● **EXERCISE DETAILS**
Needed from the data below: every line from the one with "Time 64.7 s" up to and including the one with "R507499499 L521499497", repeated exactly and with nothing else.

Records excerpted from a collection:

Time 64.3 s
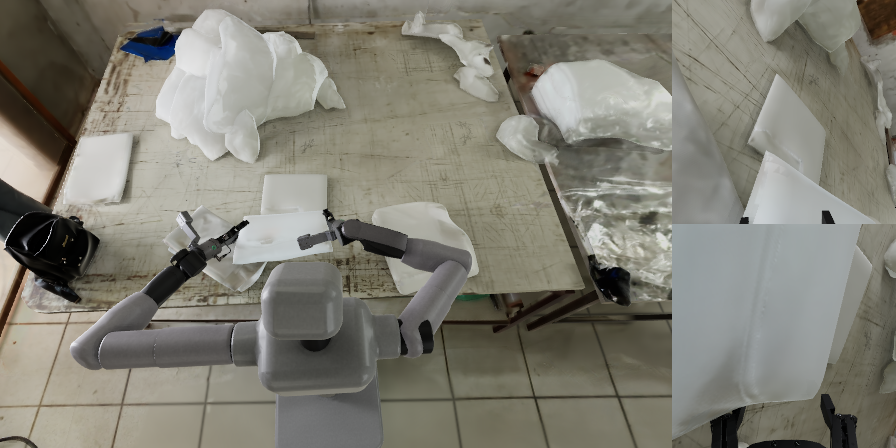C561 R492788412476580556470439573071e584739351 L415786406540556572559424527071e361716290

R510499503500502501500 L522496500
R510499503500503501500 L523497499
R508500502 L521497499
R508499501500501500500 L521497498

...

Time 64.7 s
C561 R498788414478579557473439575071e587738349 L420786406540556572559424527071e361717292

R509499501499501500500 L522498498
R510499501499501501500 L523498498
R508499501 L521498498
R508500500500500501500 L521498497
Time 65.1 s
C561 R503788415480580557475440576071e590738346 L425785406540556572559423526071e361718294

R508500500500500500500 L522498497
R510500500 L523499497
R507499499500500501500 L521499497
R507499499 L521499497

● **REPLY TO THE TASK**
Time 64.7 s
C561 R498788414478579557473439575071e587738349 L420786406540556572559424527071e361717292

R509499501499501500500 L522498498
R510499501499501501500 L523498498
R508499501 L521498498
R508500500500500501500 L521498497
Time 65.1 s
C561 R503788415480580557475440576071e590738346 L425785406540556572559423526071e361718294

R508500500500500500500 L522498497
R510500500 L523499497
R507499499500500501500 L521499497
R507499499 L521499497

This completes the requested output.